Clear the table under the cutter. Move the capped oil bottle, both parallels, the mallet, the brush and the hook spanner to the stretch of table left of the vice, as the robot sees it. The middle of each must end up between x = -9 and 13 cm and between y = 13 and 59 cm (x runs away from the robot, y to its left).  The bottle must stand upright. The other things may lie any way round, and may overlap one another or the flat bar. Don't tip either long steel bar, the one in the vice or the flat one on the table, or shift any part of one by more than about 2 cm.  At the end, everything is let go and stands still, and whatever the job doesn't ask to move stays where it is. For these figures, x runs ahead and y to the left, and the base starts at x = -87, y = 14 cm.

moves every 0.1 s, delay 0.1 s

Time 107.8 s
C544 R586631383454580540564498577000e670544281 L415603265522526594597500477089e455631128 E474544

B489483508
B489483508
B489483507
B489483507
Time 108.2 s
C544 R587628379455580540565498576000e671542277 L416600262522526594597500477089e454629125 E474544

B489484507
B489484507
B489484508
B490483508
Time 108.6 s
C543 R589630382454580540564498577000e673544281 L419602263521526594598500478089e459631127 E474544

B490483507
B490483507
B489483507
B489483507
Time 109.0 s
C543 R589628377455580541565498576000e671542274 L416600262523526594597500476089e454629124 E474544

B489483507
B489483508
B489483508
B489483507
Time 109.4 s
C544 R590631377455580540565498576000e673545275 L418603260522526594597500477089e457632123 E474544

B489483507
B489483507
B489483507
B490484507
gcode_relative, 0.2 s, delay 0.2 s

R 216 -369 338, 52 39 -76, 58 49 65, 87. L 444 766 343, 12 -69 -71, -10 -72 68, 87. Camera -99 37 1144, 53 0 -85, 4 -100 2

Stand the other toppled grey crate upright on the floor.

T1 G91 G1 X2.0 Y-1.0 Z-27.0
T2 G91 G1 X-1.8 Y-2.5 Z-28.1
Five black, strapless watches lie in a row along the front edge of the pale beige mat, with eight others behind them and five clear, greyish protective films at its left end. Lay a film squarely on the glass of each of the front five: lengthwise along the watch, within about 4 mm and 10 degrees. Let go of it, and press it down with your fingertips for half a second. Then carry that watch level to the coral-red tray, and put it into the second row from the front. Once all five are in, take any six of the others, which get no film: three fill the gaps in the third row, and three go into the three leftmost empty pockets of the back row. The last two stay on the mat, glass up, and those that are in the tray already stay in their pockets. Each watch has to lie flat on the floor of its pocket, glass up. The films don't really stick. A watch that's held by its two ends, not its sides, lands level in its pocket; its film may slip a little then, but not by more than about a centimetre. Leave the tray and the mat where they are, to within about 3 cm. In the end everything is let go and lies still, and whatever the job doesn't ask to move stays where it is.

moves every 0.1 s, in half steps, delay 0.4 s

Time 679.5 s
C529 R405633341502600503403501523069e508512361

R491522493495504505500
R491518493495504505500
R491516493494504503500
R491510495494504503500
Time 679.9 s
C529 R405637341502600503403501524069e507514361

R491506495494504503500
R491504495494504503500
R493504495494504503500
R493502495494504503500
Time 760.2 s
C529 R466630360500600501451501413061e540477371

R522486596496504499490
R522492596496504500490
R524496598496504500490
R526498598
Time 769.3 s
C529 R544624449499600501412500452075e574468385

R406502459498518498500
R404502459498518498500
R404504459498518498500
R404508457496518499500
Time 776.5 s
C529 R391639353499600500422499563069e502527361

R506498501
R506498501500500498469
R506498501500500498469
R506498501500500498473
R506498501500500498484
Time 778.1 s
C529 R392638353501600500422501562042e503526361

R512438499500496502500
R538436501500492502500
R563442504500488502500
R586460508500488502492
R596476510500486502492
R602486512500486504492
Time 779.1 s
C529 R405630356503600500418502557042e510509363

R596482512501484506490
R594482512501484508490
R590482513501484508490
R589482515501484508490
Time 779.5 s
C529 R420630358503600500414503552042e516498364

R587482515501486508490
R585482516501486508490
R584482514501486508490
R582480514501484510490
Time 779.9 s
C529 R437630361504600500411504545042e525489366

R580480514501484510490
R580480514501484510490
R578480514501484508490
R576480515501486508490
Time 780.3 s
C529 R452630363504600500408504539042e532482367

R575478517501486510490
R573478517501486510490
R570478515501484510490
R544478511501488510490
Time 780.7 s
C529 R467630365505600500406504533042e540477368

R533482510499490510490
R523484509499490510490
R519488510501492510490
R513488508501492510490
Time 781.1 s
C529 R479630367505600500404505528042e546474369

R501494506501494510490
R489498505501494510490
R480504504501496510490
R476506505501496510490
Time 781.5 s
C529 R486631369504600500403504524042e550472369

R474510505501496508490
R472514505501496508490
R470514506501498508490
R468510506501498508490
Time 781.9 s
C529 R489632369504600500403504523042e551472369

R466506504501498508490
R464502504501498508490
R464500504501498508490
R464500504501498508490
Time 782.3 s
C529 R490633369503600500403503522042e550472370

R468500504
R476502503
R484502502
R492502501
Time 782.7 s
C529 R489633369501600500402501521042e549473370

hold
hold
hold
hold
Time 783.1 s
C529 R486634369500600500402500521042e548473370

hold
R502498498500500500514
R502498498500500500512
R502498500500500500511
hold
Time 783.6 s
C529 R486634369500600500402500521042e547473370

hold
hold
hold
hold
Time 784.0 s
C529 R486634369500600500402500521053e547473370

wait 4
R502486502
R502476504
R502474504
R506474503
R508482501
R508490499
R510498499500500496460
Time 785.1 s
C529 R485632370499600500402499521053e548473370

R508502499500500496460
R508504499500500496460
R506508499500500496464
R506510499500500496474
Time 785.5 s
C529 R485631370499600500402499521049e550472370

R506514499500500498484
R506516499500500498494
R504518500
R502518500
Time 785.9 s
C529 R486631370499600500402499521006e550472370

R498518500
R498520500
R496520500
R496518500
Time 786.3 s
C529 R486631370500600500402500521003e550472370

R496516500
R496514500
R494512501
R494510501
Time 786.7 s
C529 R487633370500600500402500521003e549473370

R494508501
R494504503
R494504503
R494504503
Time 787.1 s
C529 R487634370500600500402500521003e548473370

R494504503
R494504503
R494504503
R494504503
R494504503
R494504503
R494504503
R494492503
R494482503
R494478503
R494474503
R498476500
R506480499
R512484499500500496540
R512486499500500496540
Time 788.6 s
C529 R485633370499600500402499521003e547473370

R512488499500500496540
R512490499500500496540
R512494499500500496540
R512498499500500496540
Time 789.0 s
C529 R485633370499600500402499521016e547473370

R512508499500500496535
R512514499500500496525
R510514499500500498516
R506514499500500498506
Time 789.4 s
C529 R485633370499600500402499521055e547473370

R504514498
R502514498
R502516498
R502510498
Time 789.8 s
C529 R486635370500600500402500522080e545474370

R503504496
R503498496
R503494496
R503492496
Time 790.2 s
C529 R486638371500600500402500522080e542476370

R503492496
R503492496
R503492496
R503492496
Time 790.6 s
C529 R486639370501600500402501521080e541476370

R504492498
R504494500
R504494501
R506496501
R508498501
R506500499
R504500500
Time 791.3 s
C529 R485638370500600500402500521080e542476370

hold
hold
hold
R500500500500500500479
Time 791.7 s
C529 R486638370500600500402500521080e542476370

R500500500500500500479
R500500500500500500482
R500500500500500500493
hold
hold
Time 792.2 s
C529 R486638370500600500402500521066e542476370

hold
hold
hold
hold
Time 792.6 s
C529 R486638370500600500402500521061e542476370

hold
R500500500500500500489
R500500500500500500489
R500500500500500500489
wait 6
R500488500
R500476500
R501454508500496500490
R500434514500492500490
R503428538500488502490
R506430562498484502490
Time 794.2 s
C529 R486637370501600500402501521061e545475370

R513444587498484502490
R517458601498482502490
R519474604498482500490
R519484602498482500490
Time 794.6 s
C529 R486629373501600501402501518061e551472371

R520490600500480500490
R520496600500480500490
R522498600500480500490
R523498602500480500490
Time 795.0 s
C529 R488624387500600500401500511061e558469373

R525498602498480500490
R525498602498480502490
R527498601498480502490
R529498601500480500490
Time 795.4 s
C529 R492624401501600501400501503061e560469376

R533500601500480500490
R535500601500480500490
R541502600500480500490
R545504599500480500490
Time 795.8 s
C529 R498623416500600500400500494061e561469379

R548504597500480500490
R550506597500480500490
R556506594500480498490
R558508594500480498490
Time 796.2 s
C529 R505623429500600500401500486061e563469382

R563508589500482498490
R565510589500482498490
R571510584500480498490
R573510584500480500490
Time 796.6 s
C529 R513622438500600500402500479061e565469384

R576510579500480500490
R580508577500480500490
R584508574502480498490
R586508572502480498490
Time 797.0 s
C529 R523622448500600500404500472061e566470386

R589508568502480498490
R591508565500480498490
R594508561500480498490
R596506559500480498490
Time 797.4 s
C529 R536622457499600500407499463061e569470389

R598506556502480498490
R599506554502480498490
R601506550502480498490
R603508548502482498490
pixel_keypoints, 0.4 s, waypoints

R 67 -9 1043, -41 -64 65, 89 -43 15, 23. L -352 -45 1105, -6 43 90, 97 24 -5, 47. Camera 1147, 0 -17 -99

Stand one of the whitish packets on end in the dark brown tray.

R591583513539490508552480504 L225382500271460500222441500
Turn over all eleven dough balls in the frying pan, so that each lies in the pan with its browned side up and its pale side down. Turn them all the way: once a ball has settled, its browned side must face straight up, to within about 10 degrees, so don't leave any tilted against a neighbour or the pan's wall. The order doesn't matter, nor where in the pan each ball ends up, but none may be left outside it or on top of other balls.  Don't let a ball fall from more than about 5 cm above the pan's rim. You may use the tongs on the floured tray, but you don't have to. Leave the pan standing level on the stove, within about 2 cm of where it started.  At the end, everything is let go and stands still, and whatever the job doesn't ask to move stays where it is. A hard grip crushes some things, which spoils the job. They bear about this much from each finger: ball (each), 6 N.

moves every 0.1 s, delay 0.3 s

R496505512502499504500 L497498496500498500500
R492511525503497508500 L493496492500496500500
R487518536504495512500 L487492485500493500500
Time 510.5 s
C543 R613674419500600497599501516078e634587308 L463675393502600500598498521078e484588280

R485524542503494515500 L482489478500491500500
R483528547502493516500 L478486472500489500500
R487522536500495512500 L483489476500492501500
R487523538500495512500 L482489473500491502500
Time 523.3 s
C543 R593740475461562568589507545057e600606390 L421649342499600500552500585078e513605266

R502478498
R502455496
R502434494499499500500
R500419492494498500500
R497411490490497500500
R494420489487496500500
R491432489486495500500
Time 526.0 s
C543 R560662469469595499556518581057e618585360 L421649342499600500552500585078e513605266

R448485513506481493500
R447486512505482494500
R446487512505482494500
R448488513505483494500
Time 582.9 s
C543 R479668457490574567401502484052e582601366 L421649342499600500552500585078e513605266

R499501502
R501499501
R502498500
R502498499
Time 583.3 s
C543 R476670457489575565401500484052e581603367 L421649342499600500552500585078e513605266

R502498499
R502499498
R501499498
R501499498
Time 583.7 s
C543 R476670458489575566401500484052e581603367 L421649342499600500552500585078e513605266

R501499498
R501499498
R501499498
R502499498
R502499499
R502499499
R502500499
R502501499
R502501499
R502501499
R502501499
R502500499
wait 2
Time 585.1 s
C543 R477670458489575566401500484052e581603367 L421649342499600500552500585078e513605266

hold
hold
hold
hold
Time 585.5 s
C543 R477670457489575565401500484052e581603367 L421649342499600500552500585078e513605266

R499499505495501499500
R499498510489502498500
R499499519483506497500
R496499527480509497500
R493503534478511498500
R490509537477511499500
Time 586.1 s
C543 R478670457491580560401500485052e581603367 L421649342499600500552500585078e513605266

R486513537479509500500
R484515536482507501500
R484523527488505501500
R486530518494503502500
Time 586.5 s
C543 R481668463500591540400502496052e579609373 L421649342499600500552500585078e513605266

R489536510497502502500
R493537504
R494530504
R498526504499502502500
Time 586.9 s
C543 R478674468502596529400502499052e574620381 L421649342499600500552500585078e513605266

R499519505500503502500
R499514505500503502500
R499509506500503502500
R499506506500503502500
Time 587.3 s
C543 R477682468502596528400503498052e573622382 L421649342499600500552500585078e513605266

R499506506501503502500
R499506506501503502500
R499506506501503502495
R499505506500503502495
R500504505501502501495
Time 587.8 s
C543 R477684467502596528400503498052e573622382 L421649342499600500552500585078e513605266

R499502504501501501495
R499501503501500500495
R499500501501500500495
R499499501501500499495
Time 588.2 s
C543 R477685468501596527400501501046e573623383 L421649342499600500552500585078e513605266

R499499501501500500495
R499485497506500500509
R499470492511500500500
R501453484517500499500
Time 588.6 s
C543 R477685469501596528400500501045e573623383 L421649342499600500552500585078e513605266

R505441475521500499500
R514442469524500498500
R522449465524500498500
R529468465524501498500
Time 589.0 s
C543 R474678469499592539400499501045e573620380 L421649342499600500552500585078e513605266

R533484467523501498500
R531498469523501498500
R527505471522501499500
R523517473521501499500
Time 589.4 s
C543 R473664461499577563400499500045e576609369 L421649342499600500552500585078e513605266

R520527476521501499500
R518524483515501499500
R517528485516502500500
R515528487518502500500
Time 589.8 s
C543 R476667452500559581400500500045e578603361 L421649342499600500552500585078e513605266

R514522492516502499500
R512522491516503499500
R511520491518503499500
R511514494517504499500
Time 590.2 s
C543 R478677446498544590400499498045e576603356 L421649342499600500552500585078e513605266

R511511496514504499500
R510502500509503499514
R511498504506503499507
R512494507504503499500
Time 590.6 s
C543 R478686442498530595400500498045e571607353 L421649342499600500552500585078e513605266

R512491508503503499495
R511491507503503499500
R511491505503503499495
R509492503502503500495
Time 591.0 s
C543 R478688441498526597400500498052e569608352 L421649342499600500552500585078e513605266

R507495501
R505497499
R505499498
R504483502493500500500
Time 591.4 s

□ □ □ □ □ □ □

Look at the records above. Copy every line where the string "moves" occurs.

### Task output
moves every 0.1 s, delay 0.1 s
moves every 0.1 s, in half steps, delay 0.4 s
moves every 0.1 s, delay 0.3 s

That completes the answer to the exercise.